DNA amplification and library preparation

At the molecular laboratory we first discarded the alcohol from the tubes and let the samples dry on large petri dishes with a sterile filter paper inside a fume hood for 3 h. Once dry, we incubated the samples in a lysis buffer (2 mL buffer ASL (Qiagen) + 250 µL proteinase K) for 14 h at 56 °C with a gentle rotation. Subsequently, we recovered the lysate and rinsed the arthropods with distilled water and 90% ethanol, and we stored them in 80% ethanol. We used 225 µL of the lysate to perform DNA extraction on a KingFisher Duo robot (Thermo Fisher Scientific) with the Cell & Tissue kit (Thermo Fisher Scientific), with an elution volume of 100 µL. We included lysis (empty vial with just lysis buffer incubated alongside the samples) and extraction (just for the robot part) blanks.

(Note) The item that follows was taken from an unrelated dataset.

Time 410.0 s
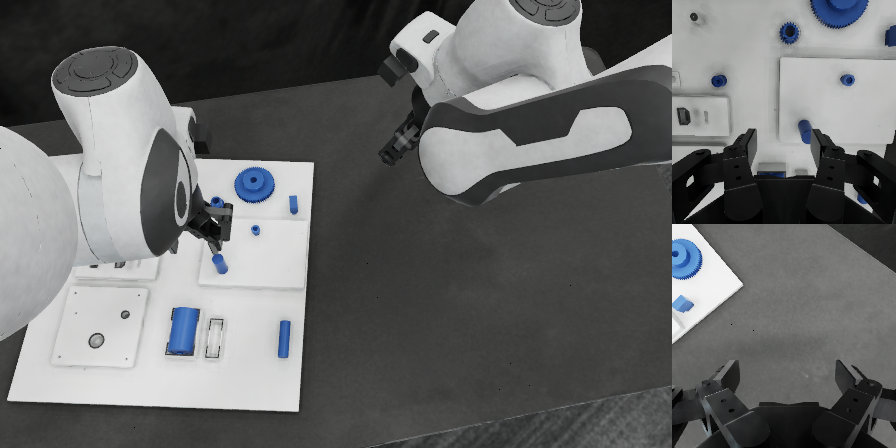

As metabarcoding markers, we amplified two fragments of the mitochondrial cytochrome oxidase I (COI) and the 16S rRNA genes with the primers COIBF2-COIBR1 (Elbrecht & Leese, 2017) and Chiar16SF-Chiar16SR (Marquina et al., 2019b) respectively. Forward and reverse primers for both markers had attached an 8 bp tag at the 5’ end for sample multiplexing (Binladen et al., 2007) (see Table S4 for the multiplexing information). The PCR reactions consisted of one Illustra Hot Start Taq Mix RTG bead (GE Healthcare Life Sciences), 1 µL of each primer (10 nM), 2 µL DNA template and 21 µL of biology-grade water, for a final volume of 25 µL; the temperature protocol was as follows: initial DNA denaturation and Taq activation at 95 °C for 5 min, 40 cycles of denaturation at 95 °C for 30 s, annealing at 48/50 °C (COI/16S) for 45 s and extension at 68 °C for 45 s, and a final phase of extension at 72 °C for 10 min. We ran all PCRs in duplicated, and a blank was included in the batches of both markers. We confirmed PCR amplification in an agarose gel, pooled the replicates together, and measured DNA concentration using a Qubit 3.0 Fluorometer (Thermo Fisher Scientific) with the broad-range reagents. We discarded lysis, extraction and PCR blanks after not producing a visible band in the gels and returning undetectable values of DNA concentration. We then pooled the tagged PCR products equimolarly, and cleaned-up primers and primer dimers using MinElute columns (Qiagen). We prepared libraries with the TrueSeq PCR-free kit (Illumina). We visualized ligation products on a 2% agarose gel, cut the fragments of the desired length out of the gel, and purified them using the QIAquick gel extraction kit (Qiagen). We pooled the libraries to equimolar concentrations and sequenced them on a single Illumina MiSeq lane using 2 x 300 bp paired-end v3 chemistry run at SciLifeLab (National Genomics Infrastructure, Stockholm).